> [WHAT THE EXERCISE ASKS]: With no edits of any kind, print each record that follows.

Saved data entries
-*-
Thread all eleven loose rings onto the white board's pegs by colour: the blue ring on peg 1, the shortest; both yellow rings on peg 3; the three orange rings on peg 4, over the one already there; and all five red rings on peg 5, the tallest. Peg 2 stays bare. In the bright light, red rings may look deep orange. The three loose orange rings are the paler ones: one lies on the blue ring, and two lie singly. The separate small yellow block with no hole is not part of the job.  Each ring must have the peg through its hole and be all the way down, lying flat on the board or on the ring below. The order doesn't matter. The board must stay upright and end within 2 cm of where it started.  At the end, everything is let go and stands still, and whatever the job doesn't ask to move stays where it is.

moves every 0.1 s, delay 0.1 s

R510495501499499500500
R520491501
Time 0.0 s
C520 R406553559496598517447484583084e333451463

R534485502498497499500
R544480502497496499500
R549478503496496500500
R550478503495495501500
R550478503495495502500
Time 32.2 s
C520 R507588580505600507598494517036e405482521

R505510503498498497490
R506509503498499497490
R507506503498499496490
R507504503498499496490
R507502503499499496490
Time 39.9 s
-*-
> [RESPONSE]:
Thread all eleven loose rings onto the white board's pegs by colour: the blue ring on peg 1, the shortest; both yellow rings on peg 3; the three orange rings on peg 4, over the one already there; and all five red rings on peg 5, the tallest. Peg 2 stays bare. In the bright light, red rings may look deep orange. The three loose orange rings are the paler ones: one lies on the blue ring, and two lie singly. The separate small yellow block with no hole is not part of the job.  Each ring must have the peg through its hole and be all the way down, lying flat on the board or on the ring below. The order doesn't matter. The board must stay upright and end within 2 cm of where it started.  At the end, everything is let go and stands still, and whatever the job doesn't ask to move stays where it is.

moves every 0.1 s, delay 0.1 s

R510495501499499500500
R520491501
Time 0.0 s
C520 R406553559496598517447484583084e333451463

R534485502498497499500
R544480502497496499500
R549478503496496500500
R550478503495495501500
R550478503495495502500
Time 32.2 s
C520 R507588580505600507598494517036e405482521

R505510503498498497490
R506509503498499497490
R507506503498499496490
R507504503498499496490
R507502503499499496490
Time 39.9 s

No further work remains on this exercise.